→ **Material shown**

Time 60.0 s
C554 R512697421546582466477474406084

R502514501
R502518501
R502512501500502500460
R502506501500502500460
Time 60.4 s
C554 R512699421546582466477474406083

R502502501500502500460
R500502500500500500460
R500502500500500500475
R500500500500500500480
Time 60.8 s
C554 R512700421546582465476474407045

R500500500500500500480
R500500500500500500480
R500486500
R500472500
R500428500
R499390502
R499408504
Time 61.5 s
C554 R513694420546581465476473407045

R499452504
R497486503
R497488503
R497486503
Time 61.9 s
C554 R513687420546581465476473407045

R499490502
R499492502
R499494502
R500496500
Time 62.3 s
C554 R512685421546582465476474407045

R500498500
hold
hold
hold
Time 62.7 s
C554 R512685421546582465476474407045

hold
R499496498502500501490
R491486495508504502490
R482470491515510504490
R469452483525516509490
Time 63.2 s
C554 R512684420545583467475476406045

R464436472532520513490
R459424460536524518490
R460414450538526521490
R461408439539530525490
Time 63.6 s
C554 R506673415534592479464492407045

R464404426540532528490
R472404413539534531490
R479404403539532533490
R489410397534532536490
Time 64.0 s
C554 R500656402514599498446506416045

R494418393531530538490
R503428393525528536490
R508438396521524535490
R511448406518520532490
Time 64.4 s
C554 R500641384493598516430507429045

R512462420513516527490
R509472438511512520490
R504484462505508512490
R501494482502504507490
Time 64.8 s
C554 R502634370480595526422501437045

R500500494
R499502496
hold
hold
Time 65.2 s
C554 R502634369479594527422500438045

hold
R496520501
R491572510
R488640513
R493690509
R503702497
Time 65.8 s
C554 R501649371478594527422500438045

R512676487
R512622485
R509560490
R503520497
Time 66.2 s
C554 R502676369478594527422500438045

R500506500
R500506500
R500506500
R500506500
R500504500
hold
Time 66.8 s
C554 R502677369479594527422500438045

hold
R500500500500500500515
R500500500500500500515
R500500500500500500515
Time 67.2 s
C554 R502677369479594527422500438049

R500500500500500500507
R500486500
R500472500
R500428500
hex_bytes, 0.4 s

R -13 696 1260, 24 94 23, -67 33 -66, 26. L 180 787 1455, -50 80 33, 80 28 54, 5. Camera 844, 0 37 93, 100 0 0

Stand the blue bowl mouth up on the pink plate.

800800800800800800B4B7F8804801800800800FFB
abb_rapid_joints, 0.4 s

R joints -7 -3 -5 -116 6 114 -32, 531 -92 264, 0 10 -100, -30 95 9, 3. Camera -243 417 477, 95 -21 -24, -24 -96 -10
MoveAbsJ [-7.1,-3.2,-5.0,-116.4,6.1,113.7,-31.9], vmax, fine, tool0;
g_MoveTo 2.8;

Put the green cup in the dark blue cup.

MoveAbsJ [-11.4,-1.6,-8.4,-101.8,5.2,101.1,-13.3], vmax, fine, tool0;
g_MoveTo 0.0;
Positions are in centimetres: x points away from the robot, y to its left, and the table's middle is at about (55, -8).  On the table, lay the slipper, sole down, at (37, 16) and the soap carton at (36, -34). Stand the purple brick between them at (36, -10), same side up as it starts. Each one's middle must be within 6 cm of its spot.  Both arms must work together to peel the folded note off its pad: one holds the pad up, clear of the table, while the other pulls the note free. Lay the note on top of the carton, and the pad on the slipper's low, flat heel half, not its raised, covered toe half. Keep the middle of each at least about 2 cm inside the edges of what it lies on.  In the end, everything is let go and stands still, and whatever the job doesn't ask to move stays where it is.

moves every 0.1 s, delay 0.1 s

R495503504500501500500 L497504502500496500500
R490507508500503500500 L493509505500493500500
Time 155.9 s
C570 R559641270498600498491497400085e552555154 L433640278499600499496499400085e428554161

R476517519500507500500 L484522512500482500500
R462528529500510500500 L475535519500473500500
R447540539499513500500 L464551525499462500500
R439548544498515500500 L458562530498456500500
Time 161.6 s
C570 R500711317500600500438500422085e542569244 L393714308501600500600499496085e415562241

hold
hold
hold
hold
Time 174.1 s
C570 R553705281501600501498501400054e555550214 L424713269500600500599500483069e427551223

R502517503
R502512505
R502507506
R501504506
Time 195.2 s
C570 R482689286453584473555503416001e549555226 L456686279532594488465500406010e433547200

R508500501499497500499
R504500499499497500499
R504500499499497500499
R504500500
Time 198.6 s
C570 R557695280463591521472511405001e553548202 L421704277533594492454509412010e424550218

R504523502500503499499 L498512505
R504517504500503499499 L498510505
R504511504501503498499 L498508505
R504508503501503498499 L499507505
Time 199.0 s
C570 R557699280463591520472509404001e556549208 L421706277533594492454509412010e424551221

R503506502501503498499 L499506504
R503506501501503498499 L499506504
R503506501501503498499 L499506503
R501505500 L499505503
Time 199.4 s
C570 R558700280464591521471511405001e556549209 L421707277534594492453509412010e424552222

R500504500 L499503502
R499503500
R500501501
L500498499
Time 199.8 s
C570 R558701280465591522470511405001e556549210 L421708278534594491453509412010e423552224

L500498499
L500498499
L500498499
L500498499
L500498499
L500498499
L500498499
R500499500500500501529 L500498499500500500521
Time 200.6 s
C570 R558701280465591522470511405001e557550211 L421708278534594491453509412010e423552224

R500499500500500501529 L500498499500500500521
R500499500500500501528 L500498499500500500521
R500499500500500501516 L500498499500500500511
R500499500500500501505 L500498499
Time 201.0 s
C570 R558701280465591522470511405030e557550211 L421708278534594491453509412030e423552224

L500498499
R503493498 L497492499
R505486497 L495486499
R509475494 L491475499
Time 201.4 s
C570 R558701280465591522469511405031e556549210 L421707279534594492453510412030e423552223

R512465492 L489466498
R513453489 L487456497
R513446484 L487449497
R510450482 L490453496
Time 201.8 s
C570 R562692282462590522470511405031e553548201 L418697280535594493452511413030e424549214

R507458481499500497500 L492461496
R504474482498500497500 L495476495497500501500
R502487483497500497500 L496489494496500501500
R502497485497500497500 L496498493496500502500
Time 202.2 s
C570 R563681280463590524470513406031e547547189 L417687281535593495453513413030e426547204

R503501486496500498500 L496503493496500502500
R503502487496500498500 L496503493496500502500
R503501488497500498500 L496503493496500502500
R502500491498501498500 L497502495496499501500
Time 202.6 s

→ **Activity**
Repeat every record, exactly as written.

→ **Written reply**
Time 60.0 s
C554 R512697421546582466477474406084

R502514501
R502518501
R502512501500502500460
R502506501500502500460
Time 60.4 s
C554 R512699421546582466477474406083

R502502501500502500460
R500502500500500500460
R500502500500500500475
R500500500500500500480
Time 60.8 s
C554 R512700421546582465476474407045

R500500500500500500480
R500500500500500500480
R500486500
R500472500
R500428500
R499390502
R499408504
Time 61.5 s
C554 R513694420546581465476473407045

R499452504
R497486503
R497488503
R497486503
Time 61.9 s
C554 R513687420546581465476473407045

R499490502
R499492502
R499494502
R500496500
Time 62.3 s
C554 R512685421546582465476474407045

R500498500
hold
hold
hold
Time 62.7 s
C554 R512685421546582465476474407045

hold
R499496498502500501490
R491486495508504502490
R482470491515510504490
R469452483525516509490
Time 63.2 s
C554 R512684420545583467475476406045

R464436472532520513490
R459424460536524518490
R460414450538526521490
R461408439539530525490
Time 63.6 s
C554 R506673415534592479464492407045

R464404426540532528490
R472404413539534531490
R479404403539532533490
R489410397534532536490
Time 64.0 s
C554 R500656402514599498446506416045

R494418393531530538490
R503428393525528536490
R508438396521524535490
R511448406518520532490
Time 64.4 s
C554 R500641384493598516430507429045

R512462420513516527490
R509472438511512520490
R504484462505508512490
R501494482502504507490
Time 64.8 s
C554 R502634370480595526422501437045

R500500494
R499502496
hold
hold
Time 65.2 s
C554 R502634369479594527422500438045

hold
R496520501
R491572510
R488640513
R493690509
R503702497
Time 65.8 s
C554 R501649371478594527422500438045

R512676487
R512622485
R509560490
R503520497
Time 66.2 s
C554 R502676369478594527422500438045

R500506500
R500506500
R500506500
R500506500
R500504500
hold
Time 66.8 s
C554 R502677369479594527422500438045

hold
R500500500500500500515
R500500500500500500515
R500500500500500500515
Time 67.2 s
C554 R502677369479594527422500438049

R500500500500500500507
R500486500
R500472500
R500428500
hex_bytes, 0.4 s

R -13 696 1260, 24 94 23, -67 33 -66, 26. L 180 787 1455, -50 80 33, 80 28 54, 5. Camera 844, 0 37 93, 100 0 0

Stand the blue bowl mouth up on the pink plate.

800800800800800800B4B7F8804801800800800FFB
abb_rapid_joints, 0.4 s

R joints -7 -3 -5 -116 6 114 -32, 531 -92 264, 0 10 -100, -30 95 9, 3. Camera -243 417 477, 95 -21 -24, -24 -96 -10
MoveAbsJ [-7.1,-3.2,-5.0,-116.4,6.1,113.7,-31.9], vmax, fine, tool0;
g_MoveTo 2.8;

Put the green cup in the dark blue cup.

MoveAbsJ [-11.4,-1.6,-8.4,-101.8,5.2,101.1,-13.3], vmax, fine, tool0;
g_MoveTo 0.0;
Positions are in centimetres: x points away from the robot, y to its left, and the table's middle is at about (55, -8).  On the table, lay the slipper, sole down, at (37, 16) and the soap carton at (36, -34). Stand the purple brick between them at (36, -10), same side up as it starts. Each one's middle must be within 6 cm of its spot.  Both arms must work together to peel the folded note off its pad: one holds the pad up, clear of the table, while the other pulls the note free. Lay the note on top of the carton, and the pad on the slipper's low, flat heel half, not its raised, covered toe half. Keep the middle of each at least about 2 cm inside the edges of what it lies on.  In the end, everything is let go and stands still, and whatever the job doesn't ask to move stays where it is.

moves every 0.1 s, delay 0.1 s

R495503504500501500500 L497504502500496500500
R490507508500503500500 L493509505500493500500
Time 155.9 s
C570 R559641270498600498491497400085e552555154 L433640278499600499496499400085e428554161

R476517519500507500500 L484522512500482500500
R462528529500510500500 L475535519500473500500
R447540539499513500500 L464551525499462500500
R439548544498515500500 L458562530498456500500
Time 161.6 s
C570 R500711317500600500438500422085e542569244 L393714308501600500600499496085e415562241

hold
hold
hold
hold
Time 174.1 s
C570 R553705281501600501498501400054e555550214 L424713269500600500599500483069e427551223

R502517503
R502512505
R502507506
R501504506
Time 195.2 s
C570 R482689286453584473555503416001e549555226 L456686279532594488465500406010e433547200

R508500501499497500499
R504500499499497500499
R504500499499497500499
R504500500
Time 198.6 s
C570 R557695280463591521472511405001e553548202 L421704277533594492454509412010e424550218

R504523502500503499499 L498512505
R504517504500503499499 L498510505
R504511504501503498499 L498508505
R504508503501503498499 L499507505
Time 199.0 s
C570 R557699280463591520472509404001e556549208 L421706277533594492454509412010e424551221

R503506502501503498499 L499506504
R503506501501503498499 L499506504
R503506501501503498499 L499506503
R501505500 L499505503
Time 199.4 s
C570 R558700280464591521471511405001e556549209 L421707277534594492453509412010e424552222

R500504500 L499503502
R499503500
R500501501
L500498499
Time 199.8 s
C570 R558701280465591522470511405001e556549210 L421708278534594491453509412010e423552224

L500498499
L500498499
L500498499
L500498499
L500498499
L500498499
L500498499
R500499500500500501529 L500498499500500500521
Time 200.6 s
C570 R558701280465591522470511405001e557550211 L421708278534594491453509412010e423552224

R500499500500500501529 L500498499500500500521
R500499500500500501528 L500498499500500500521
R500499500500500501516 L500498499500500500511
R500499500500500501505 L500498499
Time 201.0 s
C570 R558701280465591522470511405030e557550211 L421708278534594491453509412030e423552224

L500498499
R503493498 L497492499
R505486497 L495486499
R509475494 L491475499
Time 201.4 s
C570 R558701280465591522469511405031e556549210 L421707279534594492453510412030e423552223

R512465492 L489466498
R513453489 L487456497
R513446484 L487449497
R510450482 L490453496
Time 201.8 s
C570 R562692282462590522470511405031e553548201 L418697280535594493452511413030e424549214

R507458481499500497500 L492461496
R504474482498500497500 L495476495497500501500
R502487483497500497500 L496489494496500501500
R502497485497500497500 L496498493496500502500
Time 202.2 s
C570 R563681280463590524470513406031e547547189 L417687281535593495453513413030e426547204

R503501486496500498500 L496503493496500502500
R503502487496500498500 L496503493496500502500
R503501488497500498500 L496503493496500502500
R502500491498501498500 L497502495496499501500
Time 202.6 s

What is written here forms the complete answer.